Time-saving keyboard shortcuts

A colleague of mine once lost one and a half hours of work when his computer froze because he forgot to save the Word document he was working on. Because he had not even done a first-time save, the program could not recover anything. Sadly, this is an all-too-common experience. I've got into the habit of saving my work every five minutes of so, which has saved my skin more times than I can recall. (The habit is so ingrained that one time I even wrote something by hand on a piece of paper, and then tried to save that!) I think one of the reasons people don't save more regularly is they don't like making a special trip to the menu bar at the top of the screen. This is where keyboard shortcuts are invaluable. It's easy to type an extra letter without breaking your flow of work. Control-S (on the Mac, Command-S) saves in every program I know. Here are a few more universal shortcuts that I hope will become second nature to you:
Ctrl-C : Copy
Ctrl-V : Paste
Ctrl-P : Print
Ctrl-W : Closes the document window
Ctrl-N : Opens a new document
Ctrl-O : Opens an existing document (via a popup dialogue box)
And here are a few common shortcuts for text selected in most word-processing programs:
Ctrl-i : italic
Ctrl-b : bold
Ctrl-u : underline
Ctrl-a : selects all text in the document
Another useful one: Pressing the Tab key when filling in forms or fields jumps you to the next field or part of the form.

Wednesday, December 17, 2008

It's not your fault, Part II

"All these labels -- 'geek' and 'nerd' and 'mild Asperger's -- are all getting at the same thing. ... The Asperger's brain is interested in things rather than people, and people who are interested in things have given us the computer you're working on right now." (Temple Grandin, an associate professor at Colorado State University, on the connection between people with a form of autism called Asperger's Syndrome and IT professionals.)

Using a camera as evidence

Writing in The Box (The Press's weekly technology section), Will Harvie has a good tip when you are returning hired or leased goods (in his case, a storage locker). He took pics of the locker just before surrendering it, to prove it was in good condition after he had finished. He had learned his lesson from a previous rental car hire, as the agency claimed he had damaged the vehicle, when he was positive he had not but could not prove his claim.
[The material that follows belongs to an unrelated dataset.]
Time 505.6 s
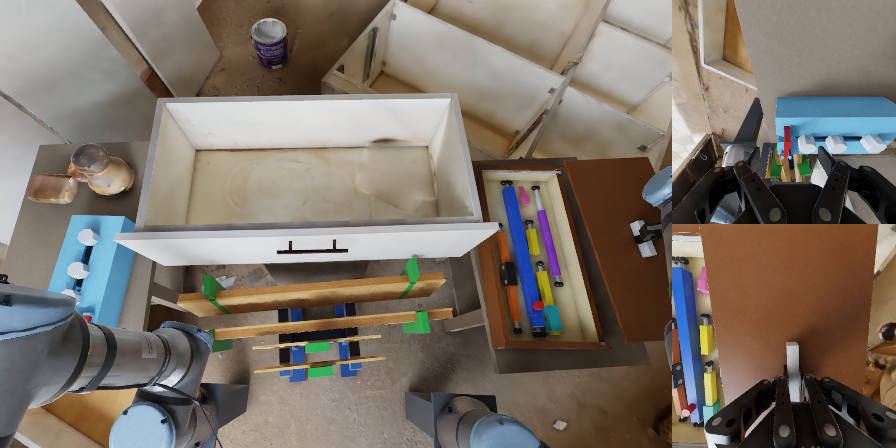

All digital cameras can add the time and date to the photograph, so you have good evidence to back up your side of the story, if it should ever come to a dispute.

Tuesday, December 16, 2008

Trumping telemarketers

The lady of the house answered the phone, to a heavily accented voice at the other end. "Good day, madam," he said. "How are you today?"
"Actually, I'm not feeling very well at the moment," she replied (which was true). "Can I tell you about it?"
CLICK!
Guess the telemarketer's script didn't cover that.